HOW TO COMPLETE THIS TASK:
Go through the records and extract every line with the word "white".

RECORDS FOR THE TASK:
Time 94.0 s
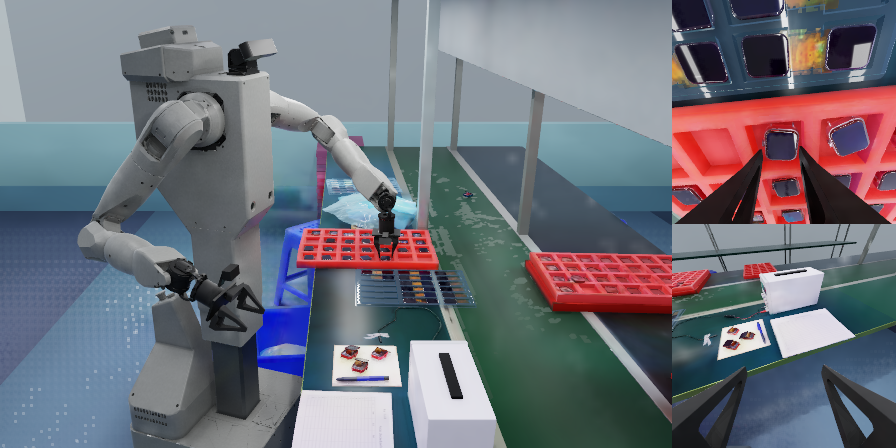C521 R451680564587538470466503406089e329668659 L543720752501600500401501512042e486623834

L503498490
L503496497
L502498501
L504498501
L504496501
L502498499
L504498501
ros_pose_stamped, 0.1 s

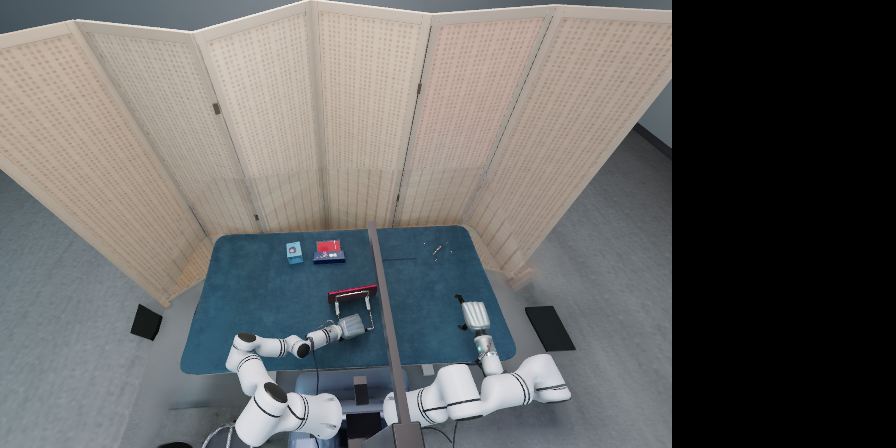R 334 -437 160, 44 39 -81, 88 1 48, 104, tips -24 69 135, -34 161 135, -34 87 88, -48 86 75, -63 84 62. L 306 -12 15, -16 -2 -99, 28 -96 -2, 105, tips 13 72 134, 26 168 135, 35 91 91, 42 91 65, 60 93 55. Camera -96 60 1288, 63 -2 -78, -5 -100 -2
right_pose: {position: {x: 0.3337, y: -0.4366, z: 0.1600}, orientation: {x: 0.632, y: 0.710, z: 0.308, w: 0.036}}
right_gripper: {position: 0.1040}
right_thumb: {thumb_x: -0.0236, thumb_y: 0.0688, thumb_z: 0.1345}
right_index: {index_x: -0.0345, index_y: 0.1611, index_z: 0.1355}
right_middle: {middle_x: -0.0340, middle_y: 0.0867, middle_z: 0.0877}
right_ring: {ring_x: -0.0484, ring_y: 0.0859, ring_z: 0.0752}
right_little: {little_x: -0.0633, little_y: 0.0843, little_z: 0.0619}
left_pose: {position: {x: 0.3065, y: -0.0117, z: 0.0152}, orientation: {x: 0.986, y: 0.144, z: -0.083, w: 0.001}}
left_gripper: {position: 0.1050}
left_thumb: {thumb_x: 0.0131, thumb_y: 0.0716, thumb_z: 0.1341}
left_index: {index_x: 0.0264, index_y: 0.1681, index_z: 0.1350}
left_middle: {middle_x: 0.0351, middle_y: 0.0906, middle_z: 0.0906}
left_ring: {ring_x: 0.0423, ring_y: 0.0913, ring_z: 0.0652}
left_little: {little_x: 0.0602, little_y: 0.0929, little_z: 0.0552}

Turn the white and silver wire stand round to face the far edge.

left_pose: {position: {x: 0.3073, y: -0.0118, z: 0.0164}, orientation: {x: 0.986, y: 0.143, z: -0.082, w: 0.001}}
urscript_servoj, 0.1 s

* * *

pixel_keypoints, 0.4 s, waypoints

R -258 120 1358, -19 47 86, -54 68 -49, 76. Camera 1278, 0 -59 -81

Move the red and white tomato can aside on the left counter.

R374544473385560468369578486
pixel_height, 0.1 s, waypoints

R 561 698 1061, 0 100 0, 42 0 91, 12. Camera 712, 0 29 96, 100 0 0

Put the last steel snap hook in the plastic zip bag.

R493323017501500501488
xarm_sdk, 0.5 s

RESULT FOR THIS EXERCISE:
Turn the white and silver wire stand round to face the far edge.
Move the red and white tomato can aside on the left counter.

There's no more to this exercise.